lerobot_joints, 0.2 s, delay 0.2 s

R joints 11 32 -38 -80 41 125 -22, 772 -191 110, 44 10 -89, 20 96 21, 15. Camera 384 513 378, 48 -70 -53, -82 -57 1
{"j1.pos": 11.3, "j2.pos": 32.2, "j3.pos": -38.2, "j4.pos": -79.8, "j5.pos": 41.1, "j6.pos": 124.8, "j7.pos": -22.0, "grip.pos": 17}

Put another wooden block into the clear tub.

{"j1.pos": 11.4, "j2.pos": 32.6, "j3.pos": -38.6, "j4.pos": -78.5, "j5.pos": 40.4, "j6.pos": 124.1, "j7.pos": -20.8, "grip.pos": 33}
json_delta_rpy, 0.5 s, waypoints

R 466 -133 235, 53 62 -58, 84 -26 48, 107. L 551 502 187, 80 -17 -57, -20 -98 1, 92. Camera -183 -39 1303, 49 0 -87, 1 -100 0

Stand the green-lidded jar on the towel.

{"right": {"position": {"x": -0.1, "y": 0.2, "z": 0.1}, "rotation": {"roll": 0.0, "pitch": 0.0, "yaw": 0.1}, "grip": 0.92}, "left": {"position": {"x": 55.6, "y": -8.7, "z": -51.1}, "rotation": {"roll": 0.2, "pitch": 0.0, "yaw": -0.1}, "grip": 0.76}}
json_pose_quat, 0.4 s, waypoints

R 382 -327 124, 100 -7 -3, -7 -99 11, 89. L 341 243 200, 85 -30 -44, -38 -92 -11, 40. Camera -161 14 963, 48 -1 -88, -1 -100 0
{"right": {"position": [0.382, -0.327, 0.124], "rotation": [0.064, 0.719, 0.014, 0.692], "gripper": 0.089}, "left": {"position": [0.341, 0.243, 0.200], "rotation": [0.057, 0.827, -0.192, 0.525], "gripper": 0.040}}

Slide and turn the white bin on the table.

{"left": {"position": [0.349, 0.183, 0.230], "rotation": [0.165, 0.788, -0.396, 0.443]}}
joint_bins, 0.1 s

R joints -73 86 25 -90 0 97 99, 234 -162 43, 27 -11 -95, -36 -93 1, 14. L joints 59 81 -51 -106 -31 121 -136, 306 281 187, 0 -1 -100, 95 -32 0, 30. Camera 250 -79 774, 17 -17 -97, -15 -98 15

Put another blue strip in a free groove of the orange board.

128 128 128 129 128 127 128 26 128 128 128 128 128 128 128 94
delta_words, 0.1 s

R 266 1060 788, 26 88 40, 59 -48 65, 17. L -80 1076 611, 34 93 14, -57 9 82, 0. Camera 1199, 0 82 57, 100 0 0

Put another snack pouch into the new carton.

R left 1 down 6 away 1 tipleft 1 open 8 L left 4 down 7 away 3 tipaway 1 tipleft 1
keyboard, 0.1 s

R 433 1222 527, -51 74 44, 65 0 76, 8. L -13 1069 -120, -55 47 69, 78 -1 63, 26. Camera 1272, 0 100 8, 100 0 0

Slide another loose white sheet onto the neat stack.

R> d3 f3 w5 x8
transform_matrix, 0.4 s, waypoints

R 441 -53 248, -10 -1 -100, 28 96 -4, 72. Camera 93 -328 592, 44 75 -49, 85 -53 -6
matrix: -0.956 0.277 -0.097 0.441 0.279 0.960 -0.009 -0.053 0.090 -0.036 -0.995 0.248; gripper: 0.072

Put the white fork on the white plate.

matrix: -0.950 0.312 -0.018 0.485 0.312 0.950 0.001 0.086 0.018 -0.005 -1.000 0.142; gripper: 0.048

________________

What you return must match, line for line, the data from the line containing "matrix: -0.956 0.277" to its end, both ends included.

matrix: -0.956 0.277 -0.097 0.441 0.279 0.960 -0.009 -0.053 0.090 -0.036 -0.995 0.248; gripper: 0.072

Put the white fork on the white plate.

matrix: -0.950 0.312 -0.018 0.485 0.312 0.950 0.001 0.086 0.018 -0.005 -1.000 0.142; gripper: 0.048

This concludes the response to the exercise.